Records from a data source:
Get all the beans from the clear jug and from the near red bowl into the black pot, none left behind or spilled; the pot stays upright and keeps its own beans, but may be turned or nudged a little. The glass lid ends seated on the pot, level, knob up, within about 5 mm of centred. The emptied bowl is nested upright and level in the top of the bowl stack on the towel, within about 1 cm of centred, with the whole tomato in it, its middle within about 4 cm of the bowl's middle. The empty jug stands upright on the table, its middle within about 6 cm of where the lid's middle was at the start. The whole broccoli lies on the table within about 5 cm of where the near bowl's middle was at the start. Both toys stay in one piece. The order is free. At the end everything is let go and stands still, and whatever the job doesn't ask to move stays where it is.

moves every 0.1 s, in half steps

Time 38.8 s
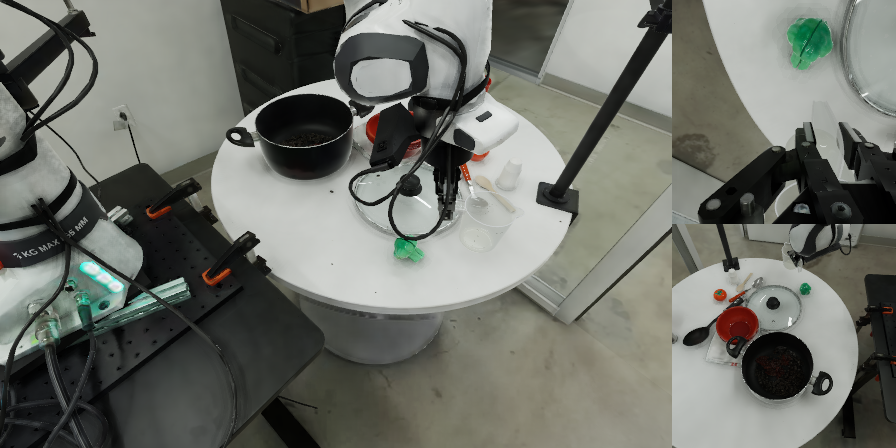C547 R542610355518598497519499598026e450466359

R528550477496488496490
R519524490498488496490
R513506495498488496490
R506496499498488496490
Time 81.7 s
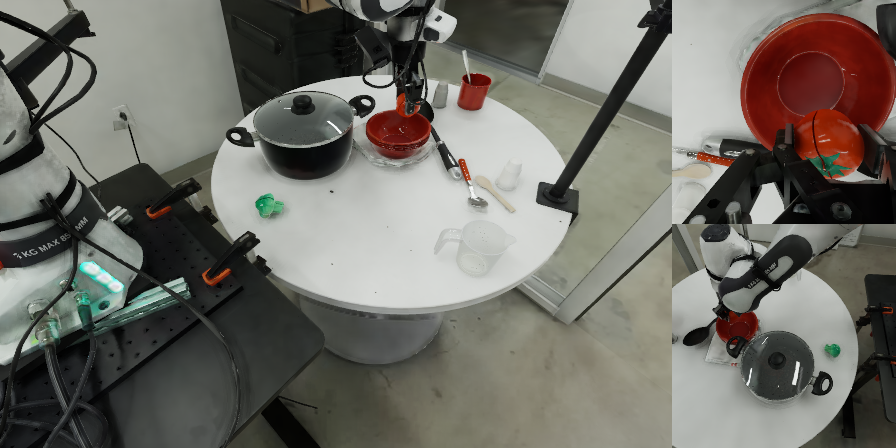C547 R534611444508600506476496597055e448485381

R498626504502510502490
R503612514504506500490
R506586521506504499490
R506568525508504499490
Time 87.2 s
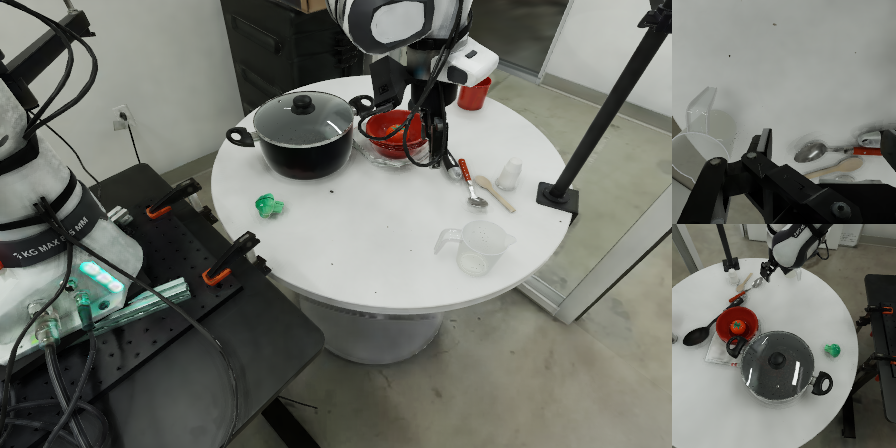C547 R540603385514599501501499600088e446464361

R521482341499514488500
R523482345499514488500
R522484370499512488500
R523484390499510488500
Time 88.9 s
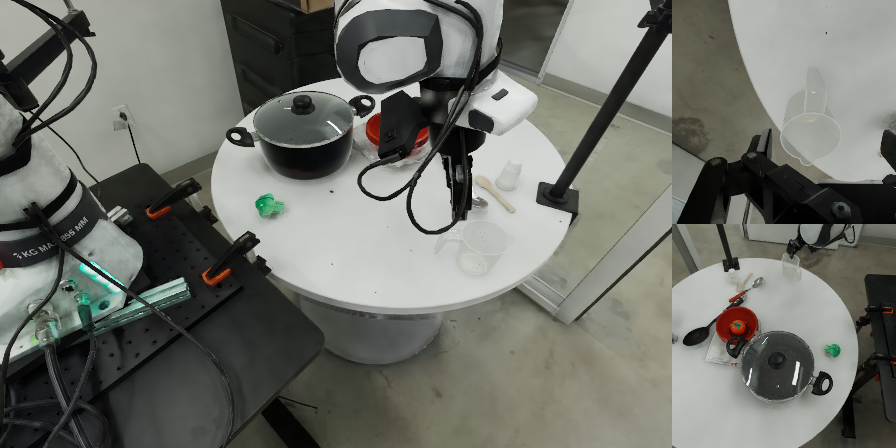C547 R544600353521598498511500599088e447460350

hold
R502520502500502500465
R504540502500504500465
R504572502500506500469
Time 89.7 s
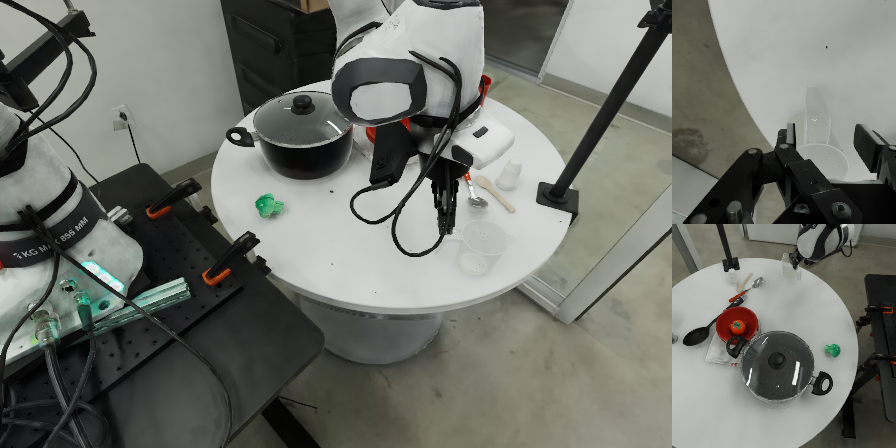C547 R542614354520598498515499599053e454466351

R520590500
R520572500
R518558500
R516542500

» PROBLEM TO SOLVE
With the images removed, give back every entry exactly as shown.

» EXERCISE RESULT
Get all the beans from the clear jug and from the near red bowl into the black pot, none left behind or spilled; the pot stays upright and keeps its own beans, but may be turned or nudged a little. The glass lid ends seated on the pot, level, knob up, within about 5 mm of centred. The emptied bowl is nested upright and level in the top of the bowl stack on the towel, within about 1 cm of centred, with the whole tomato in it, its middle within about 4 cm of the bowl's middle. The empty jug stands upright on the table, its middle within about 6 cm of where the lid's middle was at the start. The whole broccoli lies on the table within about 5 cm of where the near bowl's middle was at the start. Both toys stay in one piece. The order is free. At the end everything is let go and stands still, and whatever the job doesn't ask to move stays where it is.

moves every 0.1 s, in half steps

Time 38.8 s
C547 R542610355518598497519499598026e450466359

R528550477496488496490
R519524490498488496490
R513506495498488496490
R506496499498488496490
Time 81.7 s
C547 R534611444508600506476496597055e448485381

R498626504502510502490
R503612514504506500490
R506586521506504499490
R506568525508504499490
Time 87.2 s
C547 R540603385514599501501499600088e446464361

R521482341499514488500
R523482345499514488500
R522484370499512488500
R523484390499510488500
Time 88.9 s
C547 R544600353521598498511500599088e447460350

hold
R502520502500502500465
R504540502500504500465
R504572502500506500469
Time 89.7 s
C547 R542614354520598498515499599053e454466351

R520590500
R520572500
R518558500
R516542500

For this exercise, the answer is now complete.